Spaces or portions of space being naturally ventilated must be permanently open to operable walls openings directly to the outdoors. The minimum openable area is required to be 4 percent of the net occupiable floor area being naturally ventilated. Where openings are covered with louvers or otherwise obstructed, the openable area must be based on the free unobstructed area through the opening. Where interior spaces without direct openings to the outdoors are ventilated through adjoining rooms, the opening between rooms must be permanently unobstructed and have a free area of not less than 8 percent of the area of the interior room nor less than 25 sq. ft.

The means to open required operable openings must be readily accessible to building occupants whenever the space is occupied. The operable opening must be monitored to coordinate the operation of the operable opening and the mechanical ventilation system. This is achieved through window contact switches or another type of relay switch that interlocks the operable opening with the mechanical ventilation system. [§140.4(n)]

4.3.4          Mechanical Ventilation

Mechanical outdoor ventilation must be provided for all spaces normally occupied. The Energy Standards require that a mechanical ventilation system provide outdoor air equal to or exceeding the ventilation rates required for each of the spaces that it serves. At the space, the required ventilation can be provided either directly through supply air or indirectly through transfer of air from the plenum or an adjacent space (see 4.3.6 for updates to transfer air classification). The required minimum ventilation airflow at the space can be provided by an equal quantity of supply or transfer air. At the air-handling unit, the minimum outside air must be the sum of the ventilation requirements of each of the spaces that it serves. The designer may specify higher outside air ventilation rates based on the owner’s preference or specific ventilation needs associated with the space. However, specifying more ventilation air than the minimum allowable ventilation rates increases energy consumption and electrical peak demand and increases the costs of operating the HVAC equipment. Thus the designer should have a compelling reason to specify higher design minimum outside air rates than the calculated minimum outside air requirements.

The minimum outside air (OSA) as measured by acceptance testing, is required to be within 10 percent of the design minimum for both VAV and constant volume units. The design minimum outside air can be no less than the calculated minimum outside air

In summary:

1.  Ventilation compliance at the space is satisfied by providing supply and/or transfer air.

2.  Ventilation compliance at the air handling system level is satisfied by providing, at minimum, the outdoor air that represents the sum of the ventilation requirements of all the spaces that it serves.
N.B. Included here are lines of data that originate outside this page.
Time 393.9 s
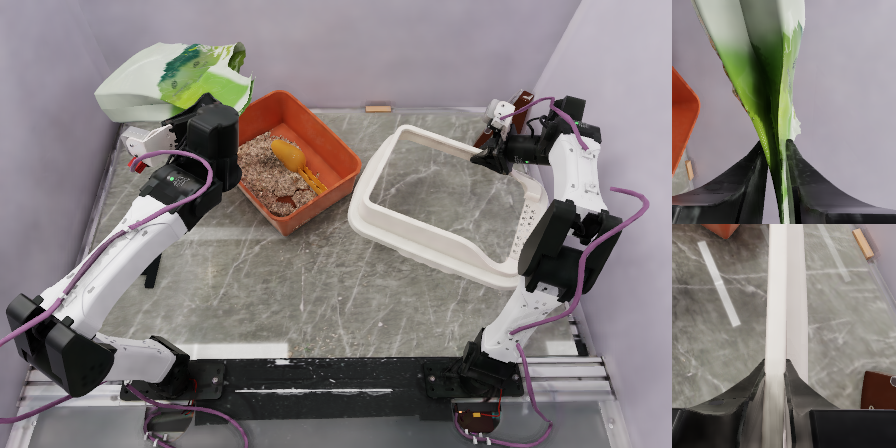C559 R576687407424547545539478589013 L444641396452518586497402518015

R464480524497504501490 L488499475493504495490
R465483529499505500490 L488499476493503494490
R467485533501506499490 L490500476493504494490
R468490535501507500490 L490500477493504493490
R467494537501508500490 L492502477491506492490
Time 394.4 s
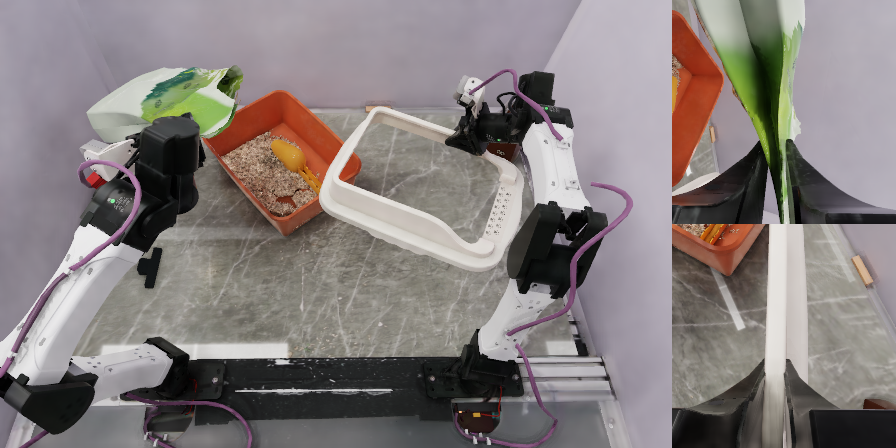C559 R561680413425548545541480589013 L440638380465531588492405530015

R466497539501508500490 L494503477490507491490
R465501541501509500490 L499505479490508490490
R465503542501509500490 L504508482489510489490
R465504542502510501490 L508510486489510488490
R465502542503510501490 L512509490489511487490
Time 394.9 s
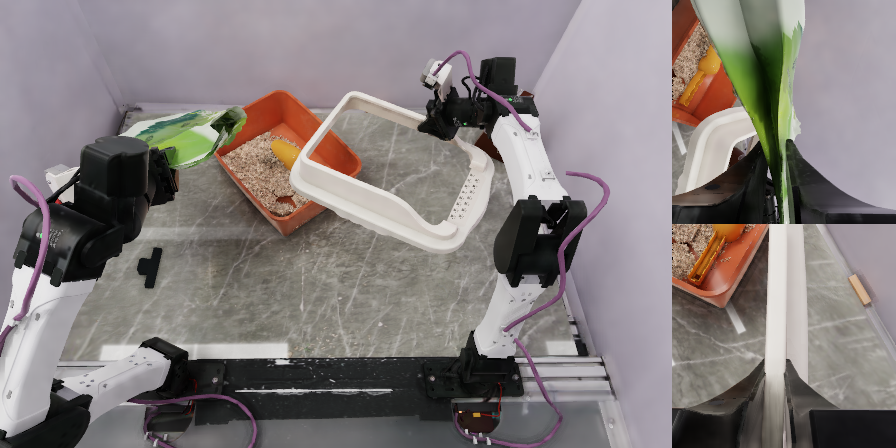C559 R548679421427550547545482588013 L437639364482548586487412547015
For each space requiring mechanical ventilation the ventilation rates must be the greater of either:

1.  The conditioned floor area of the space, multiplied by the area outdoor air rate (R_a) from Table 4-12. This provides dilution for the building-borne contaminants like off-gassing of paints and carpets, or

2.  For spaces designed for an expected number of occupants or spaces with fixed seating, the outdoor airflow rate to the zone must be 15 cfm per person, multiplied by the expected number of occupants. For spaces with fixed seating (such as a theater or auditorium), the expected number of occupants is the number of fixed seats or as determined by the California Building Code.
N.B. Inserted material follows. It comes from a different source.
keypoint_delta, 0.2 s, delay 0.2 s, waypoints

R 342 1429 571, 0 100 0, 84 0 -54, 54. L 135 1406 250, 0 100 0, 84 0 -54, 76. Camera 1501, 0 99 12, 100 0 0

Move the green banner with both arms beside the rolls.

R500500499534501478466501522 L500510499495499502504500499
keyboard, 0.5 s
Table 4-12: Minimum Ventilation Rates

As previously stated, each ventilation system must provide outdoor ventilation air as follows:

1.  For a ventilation system serving a single space, the required system outdoor airflow is equal to the design outdoor ventilation rate of the space.

2.  For a ventilation system serving multiple spaces, the required outdoor air quantity delivered by the system must not be less than the sum of the required outdoor ventilation rate to each space. The Energy Standards do not require that each space actually receive its exact calculated outdoor air quantity. Instead, the supply air to any given space may be any combination of recirculated air, outdoor air, or air transferred directly from other spaces, provided:

a.  The total amount of outdoor air delivered by the ventilation system(s) to all spaces is at least as large as the sum of the space design quantities.

b.  Each space always receives supply airflow, including recirculated air and/or transfer air, no less than the calculated outdoor ventilation rate.

c.  When using transfer air, none of the spaces from which air is transferred has any unusual sources of contaminants.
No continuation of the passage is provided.